‘Has Lady Cartrose ordered the carriage this morning?’
‘Yes, but not for me. She is going to fulfil a long-standing engagement with some old friends and I am not required to go with her. Goodness knows where Teddy is. You will come with me, won’t you? We can walk.’
‘Yes, of course I will come.’
As soon as Lady Cartrose had left, Sophie and Bessie set out on foot for Bond Street. It was no longer so cold, but it had rained again and the streets were wet and muddy, and they were obliged to lift their skirts a little and watch carefully where they were putting their feet. Bessie would rather have postponed the outing, but Sophie would not hear of it. ‘Don’t be so poor-spirited, Bessie,’ she said. ‘It is not so bad.’
They were walking down the busy shopping street when a high-perch phaeton sped past them, spraying Sophie, who was walking a little ahead of Bessie, with filthy water. ‘Of all the inconsiderate muckworms,’ she said, staring after it, fury on every line of her face. ‘Now look at my gown. I shall have to go back and change.’ She was turning to go back the way they had come when she realised the vehicle had stopped and its driver was descending with the intention of coming back to them.
Bessie pulled on her arm. ‘Do not speak to him, I beg of you.’
‘Why not? I mean to tell him just what I think of him.’
It was only when he turned towards her and she could see his face that she recognised Sir Reginald Swayle, one of her erstwhile suitors. ‘Oh, lord, it’s that dandy, Reggie,’ she murmured.
He wore a double-breasted long-tailed coat in dark blue superfine, a flamboyantly tied cravat, yellow pantaloon trousers and a tall hat with a narrow brim, which he doffed on approaching her. ‘A thousand pardons, Miss Cavenhurst. If I had known it was you, I would have stopped and taken you up.’
‘Meaning, I suppose, that if it had been anyone else you would not have stopped at all,’ she said. ‘Very chivalrous of you, I am sure. It is too bad of you, sir. Driving like a lunatic down these busy streets is the height of folly and inconsiderate of pedestrians.’
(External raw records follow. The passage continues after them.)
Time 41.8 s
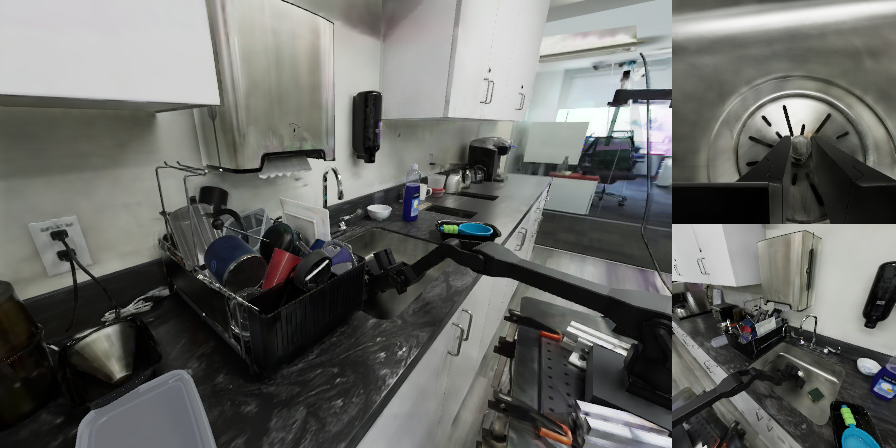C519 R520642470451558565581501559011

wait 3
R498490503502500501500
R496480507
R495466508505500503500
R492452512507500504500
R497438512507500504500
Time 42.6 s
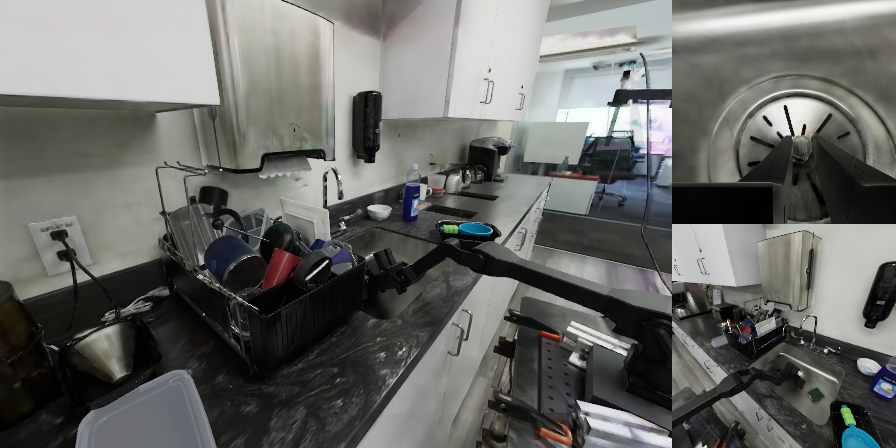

‘I was not driving like a lunatic. And ladies should know better than to walk down streets wet after rain.’
‘Oh, so it is my fault my dress is ruined and instead of going shopping, I am now obliged to return to my aunt’s to change.’
‘No, I am not blaming you and I have said I am sorry. Allow me take you back to change your dress and then I will take you to buy a new one.’
‘That will not be necessary.’
‘Oh, but it is. Come, let me help you into my carriage.’
‘There is no room for my maid.’
‘She can walk.’
‘Don’t go, Miss Sophie, I beg of you,’ Bessie said. ‘If we walk quickly, we shall be back in Mount Street in no time.’
‘I don’t care to walk through the streets looking like a dish mop,’ Sophie told her. ‘It is not as if Reggie is a stranger.’
‘No, indeed,’ he said, offering her his arm to escort her to the carriage.
She took it, while addressing Bessie over her shoulder. ‘I will see you back at Cartrose House.’
He helped her up into the extraordinary vehicle, climbed up himself and picked up the reins. ‘I shall have to go a little farther along the road before I can turn round,’ he said. ‘But it should not cause more than a few minutes’ delay.’
She was sitting almost at first-floor level and had to admit, if only to herself, that it was exciting to be so high, looking down on lesser mortals. ‘When did you acquire this monstrous vehicle?’ she asked.
‘It is not monstrous. It is all the rage and it is fast.’
‘So I observed. Too fast for city streets.’
‘It cuts quite a dash in the park. I was on my way there. Should you like to try it? I cannot conveniently turn round before we reach Piccadilly and we would be almost at the park before we could turn up Park Lane. I collect your maid mentioned Mount Street.’
Unfamiliar with the side streets of the city, she accepted this explanation. ‘I do not think that would be altogether proper,’ she said. ‘And my dress is all muddy.’
‘No one can see it,’ he said, turning to look at her. ‘The top half is not affected. You look very fetching.’
‘Is this a ploy to make me change my mind about turning down your proposal?’
‘Would it succeed?’
‘No. What are you doing in London? Did you hear that I was here?’